A book landed under my Christmas tree last December, and I’ve only now gotten around to reading it.
There was no great shame in waiting, since none of the people in charge of such things have declared my holiday gift a must-read. It was published in 1992 and was written by an author who died more than two decades ago.
But despite its age, Helene Hanff’s “Letter from New York” speaks well to the worries we’re having right now about how broken the world seems, which is why I feel moved to say a few words about it.
Hanff, who died in 1997, was a New York freelance writer who loved to read, which led to a funny exchange of letters with a London bookseller. Their correspondence, collected in a 1970 book called “84 Charing Cross Road,” was a big hit, adapted as a stage play, then a movie starring Anne Bancroft and Anthony Hopkins. Hanff’s newfound prominence led the BBC to ask if she could file a monthly radio commentary about her daily life in Manhattan, explaining the Big Apple to listeners in Great Britain.
Hanff obliged, launching a series of broadcast vignettes that lasted from 1978 to 1984. She kept the transcripts, eventually collected in “Letter from New York.”
When Hanff started chronicling New York for her British audience, the city was in a mess. Struggling to pay the bills, the local government had cut back on basic services, and some landmark areas of Central Park were covered in weeds. Times Square was a slum, and there was a lot of anxiety about crime. Many thought Gotham’s best days were behind it. Hanff mentions some of these challenges in her reports, along with her own political engagement in her city and country.

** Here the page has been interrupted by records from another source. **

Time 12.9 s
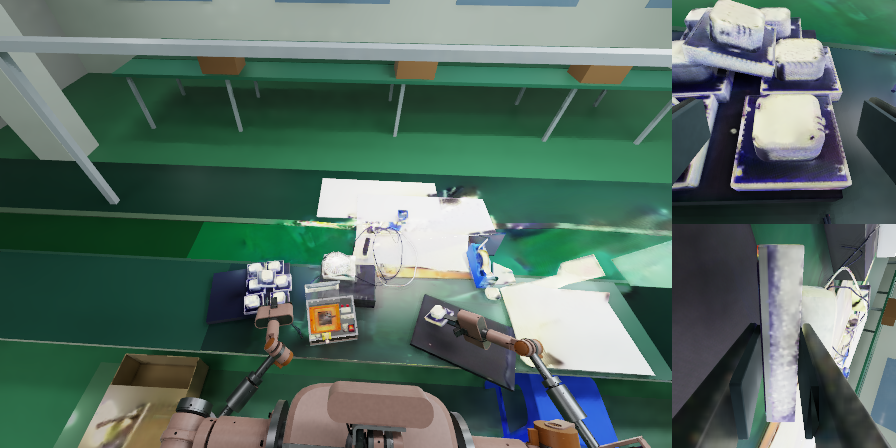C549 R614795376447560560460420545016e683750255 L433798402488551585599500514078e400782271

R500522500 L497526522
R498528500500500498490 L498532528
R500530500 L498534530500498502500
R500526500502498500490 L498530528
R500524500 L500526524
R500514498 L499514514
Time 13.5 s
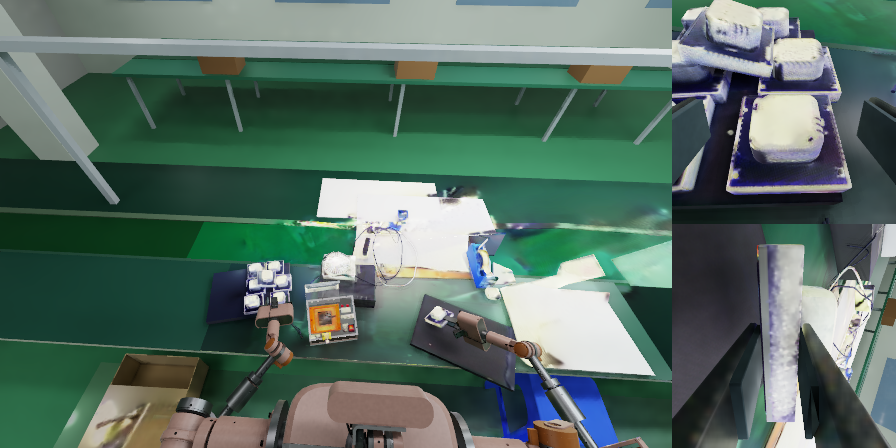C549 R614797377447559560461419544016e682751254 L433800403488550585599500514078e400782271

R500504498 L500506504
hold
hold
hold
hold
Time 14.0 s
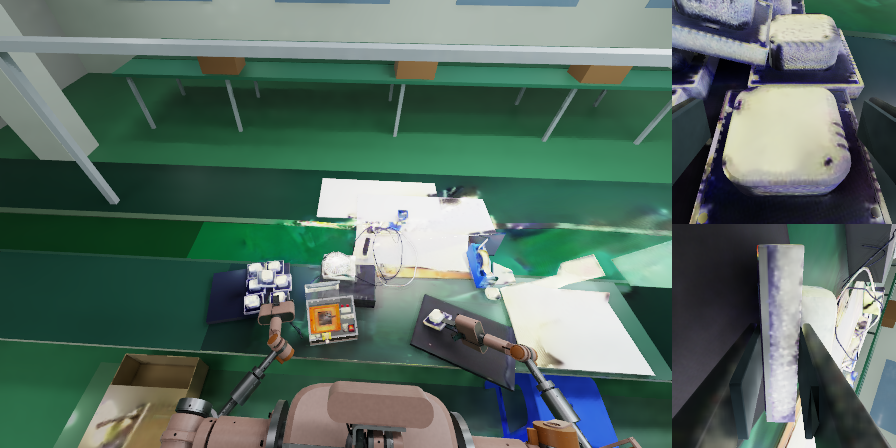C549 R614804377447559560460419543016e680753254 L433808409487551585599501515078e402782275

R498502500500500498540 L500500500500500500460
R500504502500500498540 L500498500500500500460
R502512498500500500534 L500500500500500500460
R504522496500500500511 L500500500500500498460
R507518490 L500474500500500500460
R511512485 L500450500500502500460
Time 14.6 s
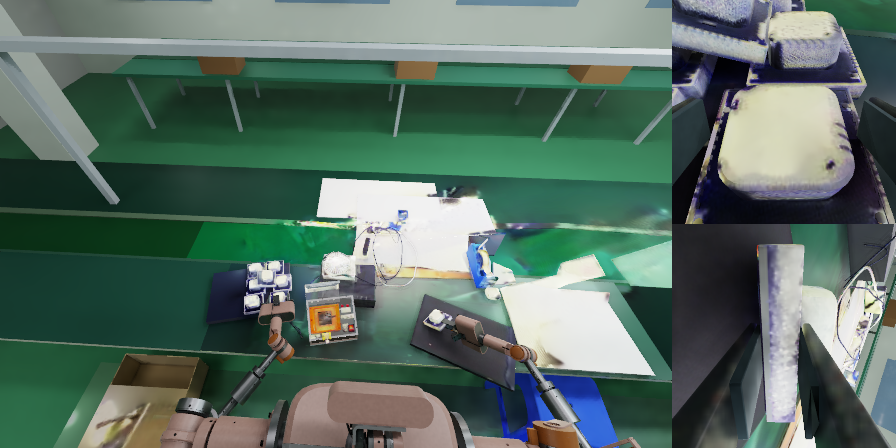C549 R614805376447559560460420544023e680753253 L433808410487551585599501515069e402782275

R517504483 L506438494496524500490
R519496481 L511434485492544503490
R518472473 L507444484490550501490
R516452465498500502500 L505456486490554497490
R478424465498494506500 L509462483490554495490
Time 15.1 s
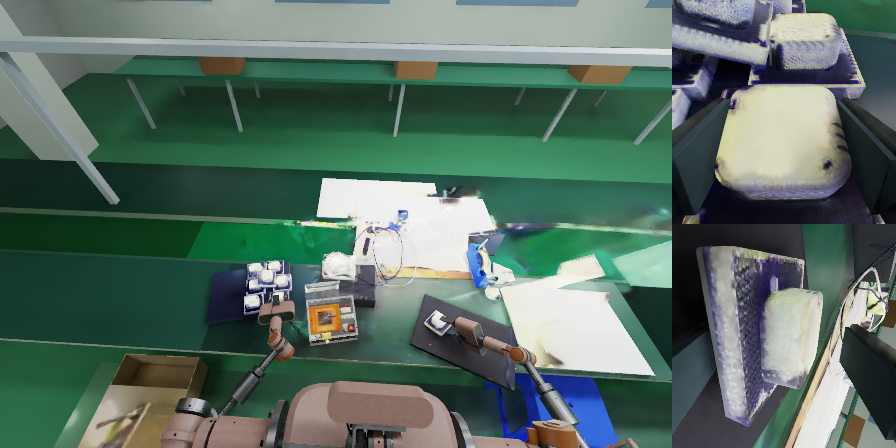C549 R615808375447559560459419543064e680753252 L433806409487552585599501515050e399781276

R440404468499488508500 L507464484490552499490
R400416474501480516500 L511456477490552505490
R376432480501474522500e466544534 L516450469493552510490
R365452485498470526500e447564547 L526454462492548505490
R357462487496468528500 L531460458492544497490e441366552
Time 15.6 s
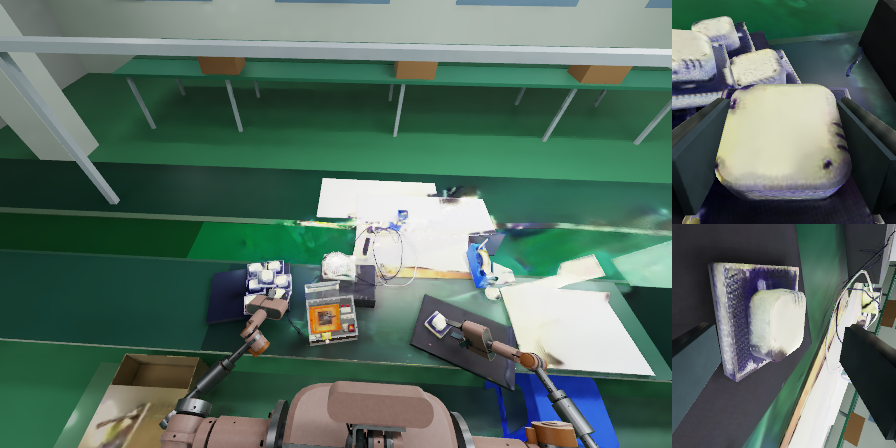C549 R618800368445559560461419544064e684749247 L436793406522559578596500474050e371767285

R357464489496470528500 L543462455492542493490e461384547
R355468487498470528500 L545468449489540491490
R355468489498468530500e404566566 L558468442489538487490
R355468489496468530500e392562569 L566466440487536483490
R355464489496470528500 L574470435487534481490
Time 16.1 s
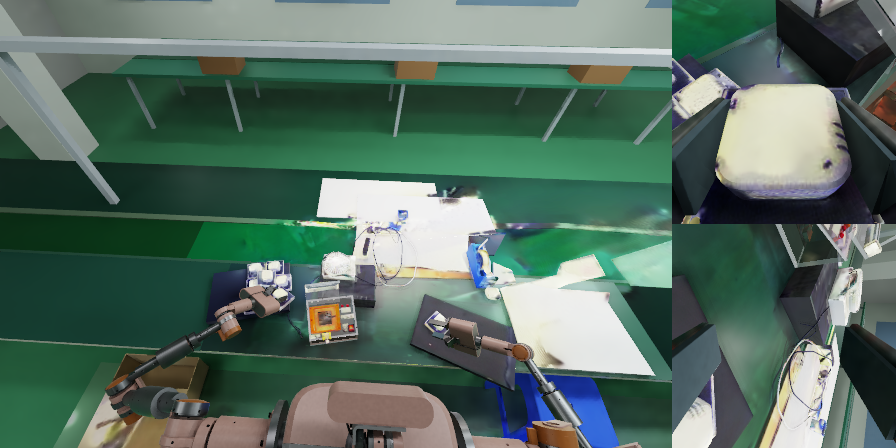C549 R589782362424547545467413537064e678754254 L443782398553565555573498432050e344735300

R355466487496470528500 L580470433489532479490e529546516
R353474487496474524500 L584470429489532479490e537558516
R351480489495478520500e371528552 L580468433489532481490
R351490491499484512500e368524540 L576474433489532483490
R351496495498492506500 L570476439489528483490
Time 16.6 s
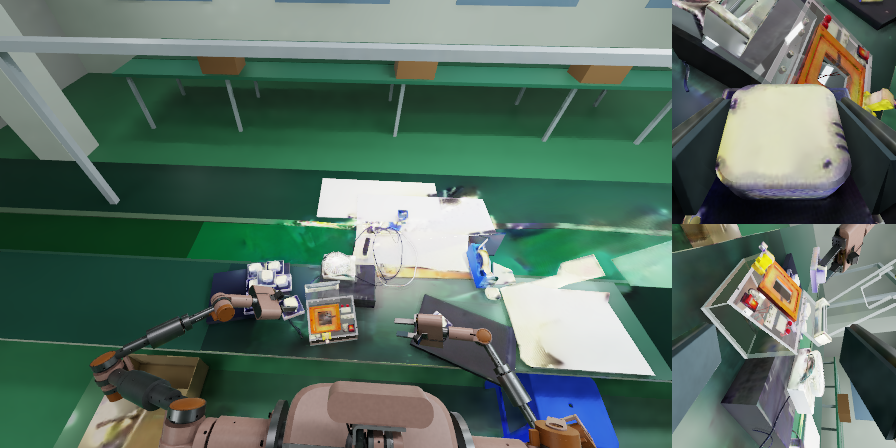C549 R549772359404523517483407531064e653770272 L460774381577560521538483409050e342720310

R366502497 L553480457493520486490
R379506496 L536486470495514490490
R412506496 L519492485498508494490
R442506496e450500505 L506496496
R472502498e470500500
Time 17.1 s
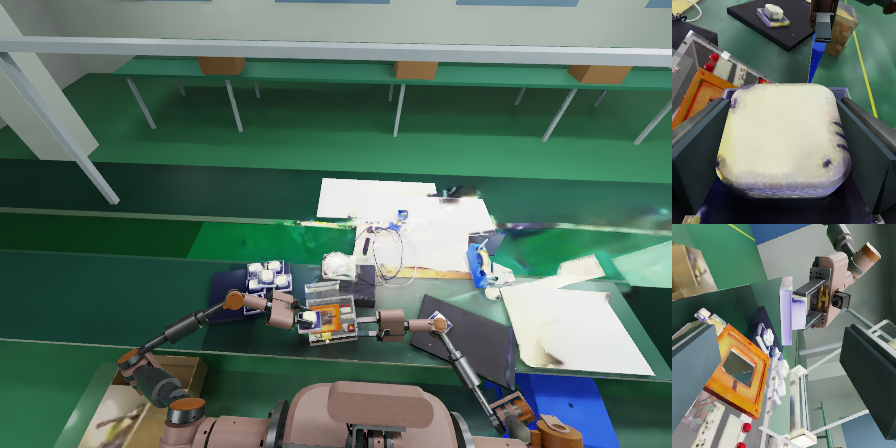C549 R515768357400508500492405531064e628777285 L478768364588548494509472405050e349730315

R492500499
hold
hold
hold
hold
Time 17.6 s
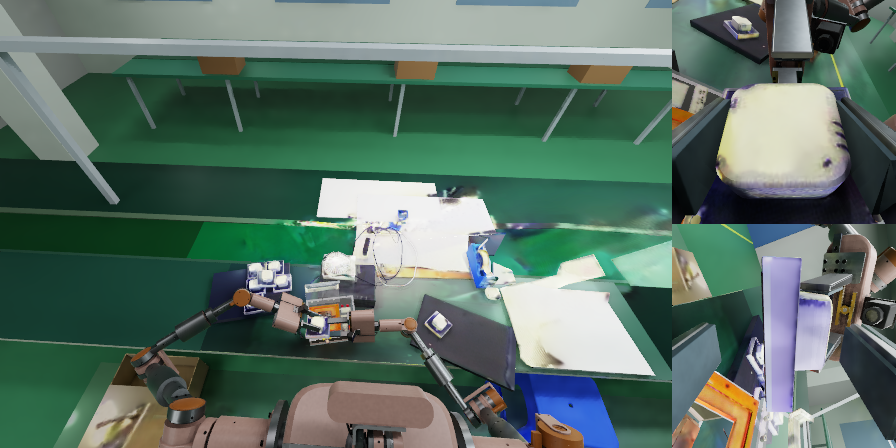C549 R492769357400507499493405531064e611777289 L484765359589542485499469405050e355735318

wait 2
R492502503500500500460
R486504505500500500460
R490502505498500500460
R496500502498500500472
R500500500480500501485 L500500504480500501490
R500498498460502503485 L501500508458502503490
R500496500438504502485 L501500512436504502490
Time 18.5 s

But her real subject is the underlying goodness of the neighbors she sees each day — the folks who affirm an enduring sense of tolerance and generosity, even when the government of her day seems dysfunctional.
When an elderly neighbor gets lost, a young couple in Hanff’s apartment building finds him and brings him home. “Then there was the dinner hour when old Mrs. Miller, who lives across the hall from me, got her hands caught in the mail chute,” Hanff tells readers. “Murphy, the doorman on duty, borrowed my olive oil and poured a little bit of it over her fingers to work them loose.”
Hanff finds herself on the receiving end of this generosity, too. “The winter I had the flu,” she writes, “everybody on my floor offered to do my marketing and my laundry and pick up my mail.”
Hanff’s alertness to the kind of goodwill that rarely makes the headlines has prompted me to think of the kindnesses I witness each day, even at a time when we seem so divided.
That’s been a great Christmas gift, and I wish I hadn’t waited so long to enjoy it.